Thursday, December 5, 2013

Some Changes. Some Don't.

Just came back from the best road trip so far. A road trip that was planned a long while ago in the middle of the year. The 10 of us went down to Karri Valley for 3 days 2 nights. I took my leave when we planned it and although I have increased work days now I decided to stick with it and go. And, I didn't regret it at all. Things have been quite crazy for a while. I have been experiencing lost of direction for a couple of months as I haven't been walking closely with God for those months. I felt that I want to run away to some place, to don't work, to don't see anyone, but I can't. So other than what was necessary, I just kept to myself. 

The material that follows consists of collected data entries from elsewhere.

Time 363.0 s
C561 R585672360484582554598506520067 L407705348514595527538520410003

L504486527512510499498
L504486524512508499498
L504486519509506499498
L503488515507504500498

Although I didn't start the road trip with an excited feeling, I am grateful for the time away from all distractions. It is just the people who I can see and directly talk to, no need for electronic media, and I enjoyed the time. There are some moments where I can also just stay by myself and look at God's wonderful creations - the sun light streaming down on the top of the karri tree canopies, and the vast expanse of the lake. Then I realised one thing. Some things change and some don't, or rather, everything changes when given a long time span while only God remains the same.

Looking into this road trip, from the time of thinking of going to the time of actually going, a lot of things have changed. Some changes are because we decided to go, some because we decided to stay. Physically, I have decided to take leave off work, and mentally I have decided I need the time to be away and be still with God. There are moments of sweet memories that I will always keep in heart and I know these are God's blessings. I also realised my ideals change, so they are not really ideals, but rather what I want - now I learn to know only one truly matters - relationship with God, and from there outflow the relationship with people. 

I am tired now. But with a new realisation from God I know of the truly important things, or rather I am reminded by seeing it in a different perspective; that people around me may change, but I can choose to love them the same no matter how much time we have spent with them in my life, because this love is from the unchanging love of God.